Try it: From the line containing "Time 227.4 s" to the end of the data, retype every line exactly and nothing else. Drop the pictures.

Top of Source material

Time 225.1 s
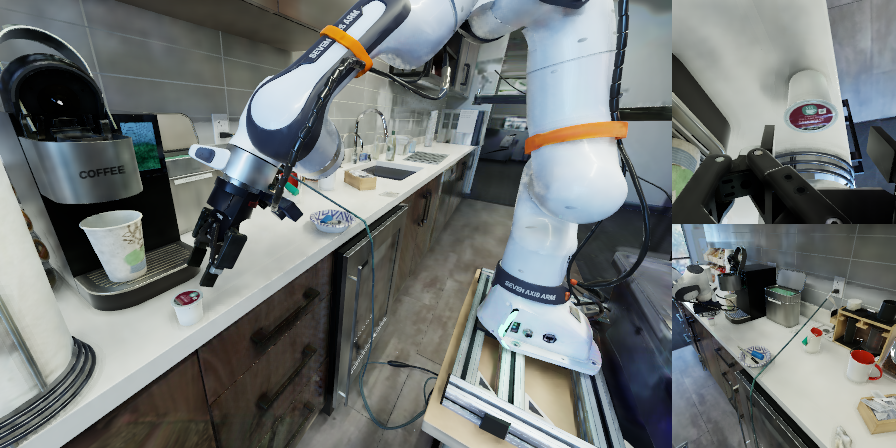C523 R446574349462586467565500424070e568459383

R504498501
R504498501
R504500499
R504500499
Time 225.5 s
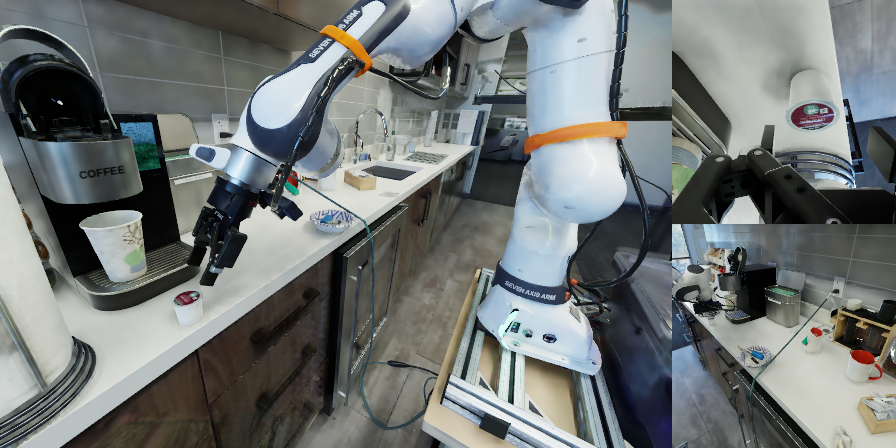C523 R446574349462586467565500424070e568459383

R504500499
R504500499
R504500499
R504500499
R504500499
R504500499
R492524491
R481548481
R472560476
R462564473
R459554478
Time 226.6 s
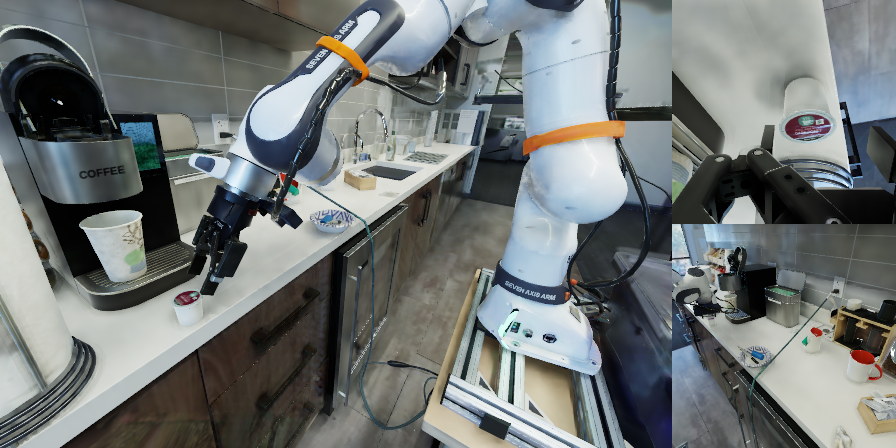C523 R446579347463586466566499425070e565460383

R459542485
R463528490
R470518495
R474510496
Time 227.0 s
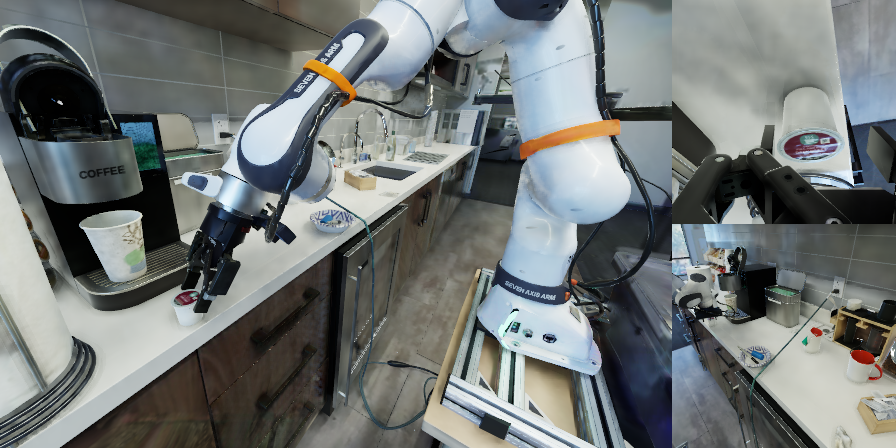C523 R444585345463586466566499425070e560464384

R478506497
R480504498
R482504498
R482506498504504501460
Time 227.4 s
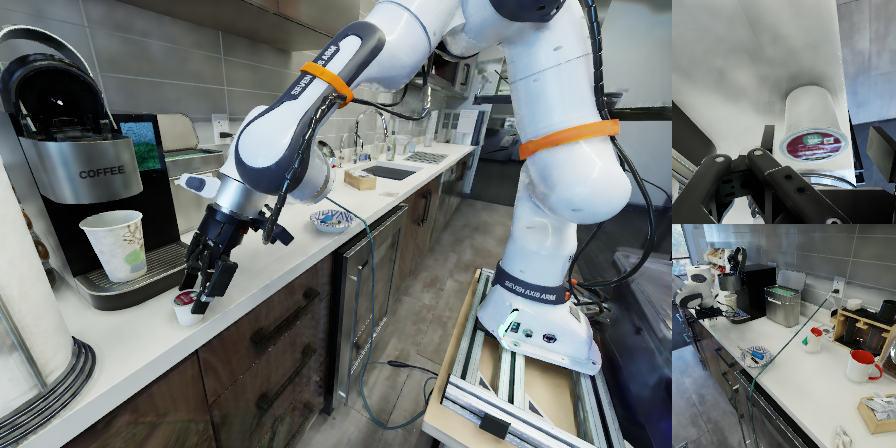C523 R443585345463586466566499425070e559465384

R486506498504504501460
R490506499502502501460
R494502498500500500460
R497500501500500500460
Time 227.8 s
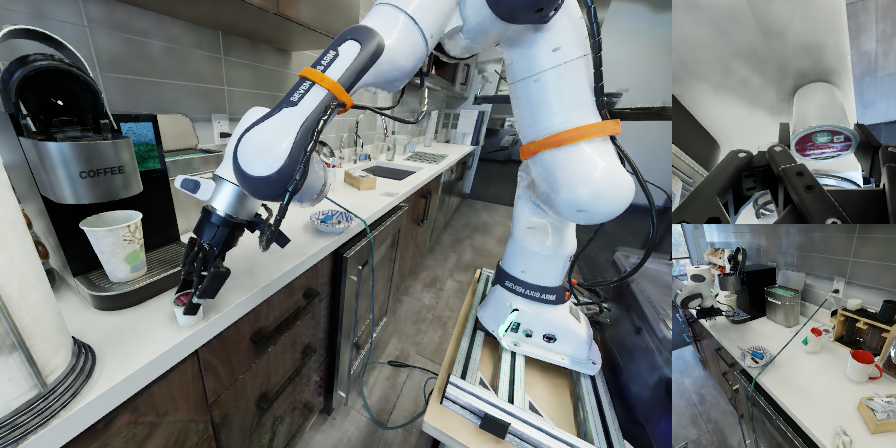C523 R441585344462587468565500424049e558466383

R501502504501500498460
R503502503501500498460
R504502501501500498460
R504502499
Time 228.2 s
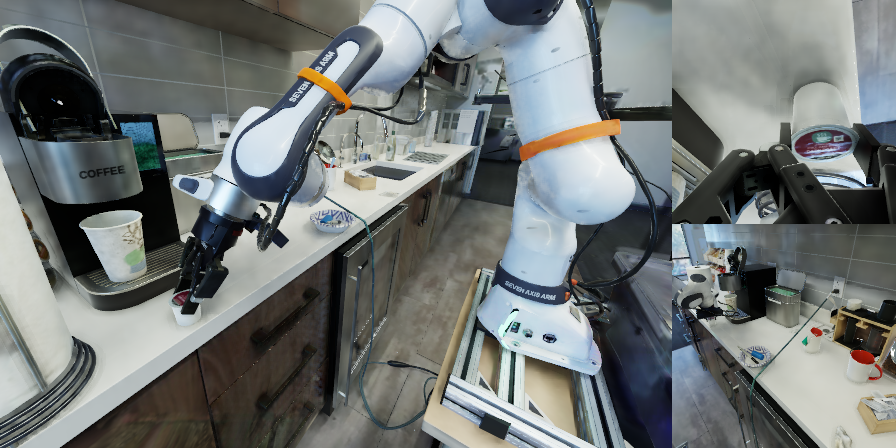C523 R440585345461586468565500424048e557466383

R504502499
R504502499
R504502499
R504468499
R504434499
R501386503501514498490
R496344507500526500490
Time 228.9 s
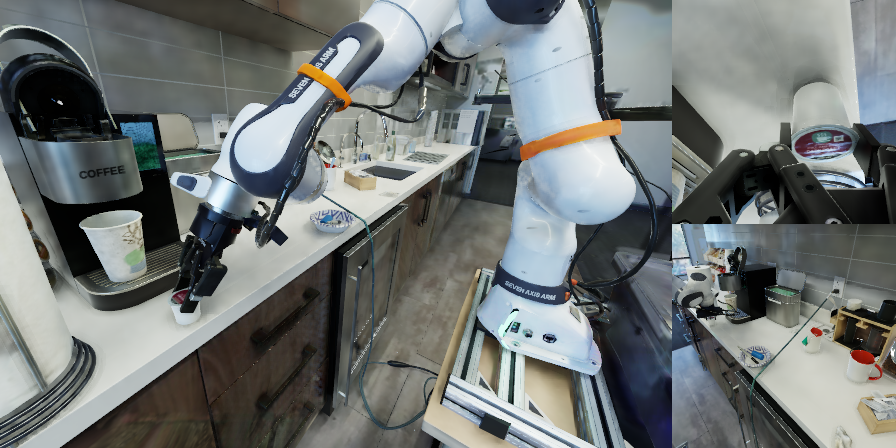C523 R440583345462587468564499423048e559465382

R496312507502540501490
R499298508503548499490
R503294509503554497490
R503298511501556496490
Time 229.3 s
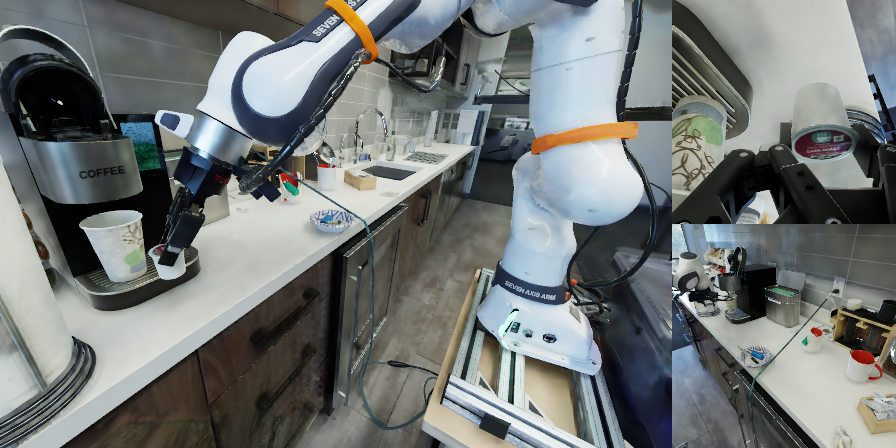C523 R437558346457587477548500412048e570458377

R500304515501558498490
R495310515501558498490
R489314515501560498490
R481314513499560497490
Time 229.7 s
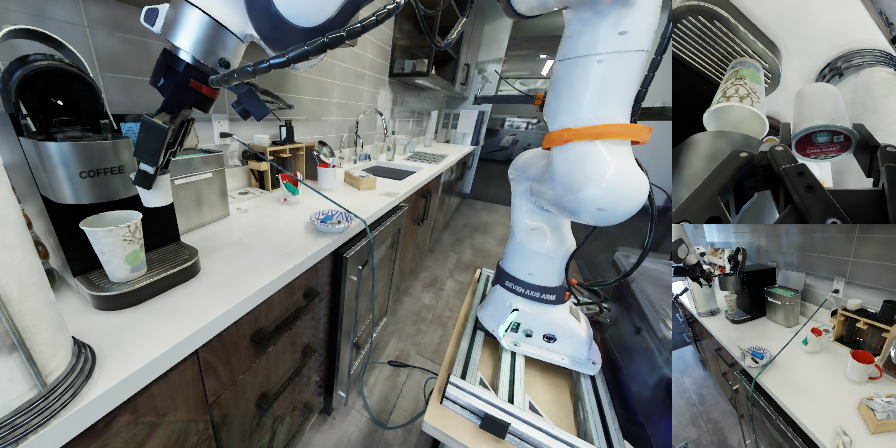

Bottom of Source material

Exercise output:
Time 227.4 s
C523 R443585345463586466566499425070e559465384

R486506498504504501460
R490506499502502501460
R494502498500500500460
R497500501500500500460
Time 227.8 s
C523 R441585344462587468565500424049e558466383

R501502504501500498460
R503502503501500498460
R504502501501500498460
R504502499
Time 228.2 s
C523 R440585345461586468565500424048e557466383

R504502499
R504502499
R504502499
R504468499
R504434499
R501386503501514498490
R496344507500526500490
Time 228.9 s
C523 R440583345462587468564499423048e559465382

R496312507502540501490
R499298508503548499490
R503294509503554497490
R503298511501556496490
Time 229.3 s
C523 R437558346457587477548500412048e570458377

R500304515501558498490
R495310515501558498490
R489314515501560498490
R481314513499560497490
Time 229.7 s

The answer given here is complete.